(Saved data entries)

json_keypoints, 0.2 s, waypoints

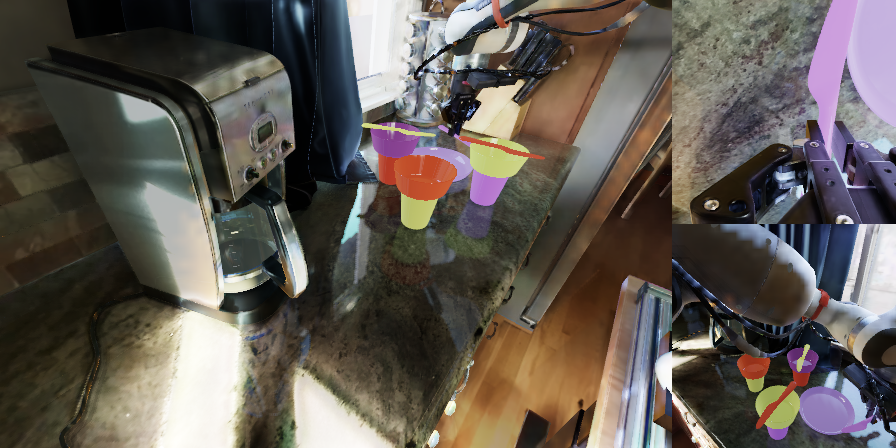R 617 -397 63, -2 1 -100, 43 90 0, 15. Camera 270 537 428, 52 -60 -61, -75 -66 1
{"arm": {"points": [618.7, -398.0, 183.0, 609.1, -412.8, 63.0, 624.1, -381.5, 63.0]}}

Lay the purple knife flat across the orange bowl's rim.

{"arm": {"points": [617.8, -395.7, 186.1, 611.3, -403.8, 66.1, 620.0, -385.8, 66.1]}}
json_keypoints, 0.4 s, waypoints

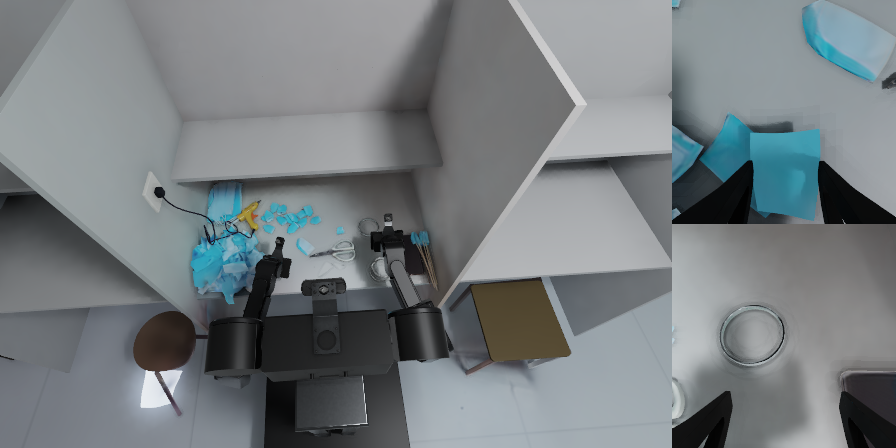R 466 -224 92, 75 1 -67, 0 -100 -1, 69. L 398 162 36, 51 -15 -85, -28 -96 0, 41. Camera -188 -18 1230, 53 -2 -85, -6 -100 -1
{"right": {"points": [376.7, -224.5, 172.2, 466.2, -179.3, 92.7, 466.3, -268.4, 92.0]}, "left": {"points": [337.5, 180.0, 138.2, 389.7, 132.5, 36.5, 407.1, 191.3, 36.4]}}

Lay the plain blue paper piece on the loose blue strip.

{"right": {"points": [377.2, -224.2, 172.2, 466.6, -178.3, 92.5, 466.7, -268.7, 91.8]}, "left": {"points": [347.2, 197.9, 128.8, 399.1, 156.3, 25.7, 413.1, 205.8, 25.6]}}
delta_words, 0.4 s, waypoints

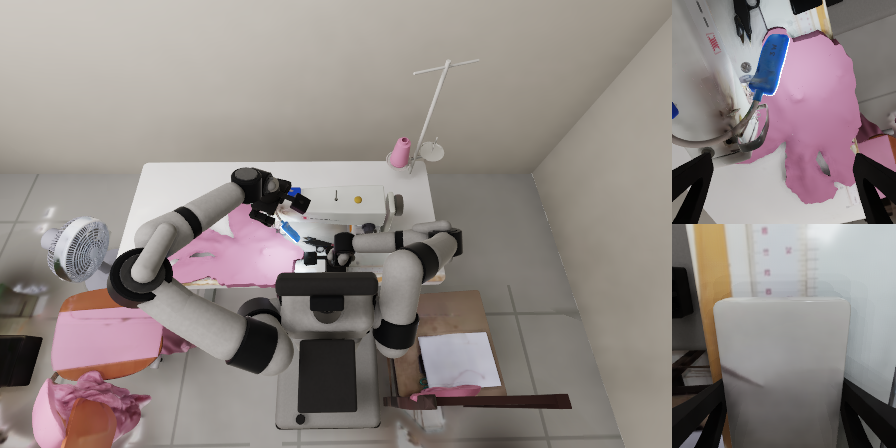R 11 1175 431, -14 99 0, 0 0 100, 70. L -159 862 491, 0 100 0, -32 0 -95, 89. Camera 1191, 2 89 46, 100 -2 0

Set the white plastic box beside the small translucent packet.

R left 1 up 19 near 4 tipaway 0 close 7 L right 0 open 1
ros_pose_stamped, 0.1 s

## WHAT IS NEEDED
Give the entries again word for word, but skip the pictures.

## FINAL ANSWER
json_keypoints, 0.2 s, waypoints

R 617 -397 63, -2 1 -100, 43 90 0, 15. Camera 270 537 428, 52 -60 -61, -75 -66 1
{"arm": {"points": [618.7, -398.0, 183.0, 609.1, -412.8, 63.0, 624.1, -381.5, 63.0]}}

Lay the purple knife flat across the orange bowl's rim.

{"arm": {"points": [617.8, -395.7, 186.1, 611.3, -403.8, 66.1, 620.0, -385.8, 66.1]}}
json_keypoints, 0.4 s, waypoints

R 466 -224 92, 75 1 -67, 0 -100 -1, 69. L 398 162 36, 51 -15 -85, -28 -96 0, 41. Camera -188 -18 1230, 53 -2 -85, -6 -100 -1
{"right": {"points": [376.7, -224.5, 172.2, 466.2, -179.3, 92.7, 466.3, -268.4, 92.0]}, "left": {"points": [337.5, 180.0, 138.2, 389.7, 132.5, 36.5, 407.1, 191.3, 36.4]}}

Lay the plain blue paper piece on the loose blue strip.

{"right": {"points": [377.2, -224.2, 172.2, 466.6, -178.3, 92.5, 466.7, -268.7, 91.8]}, "left": {"points": [347.2, 197.9, 128.8, 399.1, 156.3, 25.7, 413.1, 205.8, 25.6]}}
delta_words, 0.4 s, waypoints

R 11 1175 431, -14 99 0, 0 0 100, 70. L -159 862 491, 0 100 0, -32 0 -95, 89. Camera 1191, 2 89 46, 100 -2 0

Set the white plastic box beside the small translucent packet.

R left 1 up 19 near 4 tipaway 0 close 7 L right 0 open 1
ros_pose_stamped, 0.1 s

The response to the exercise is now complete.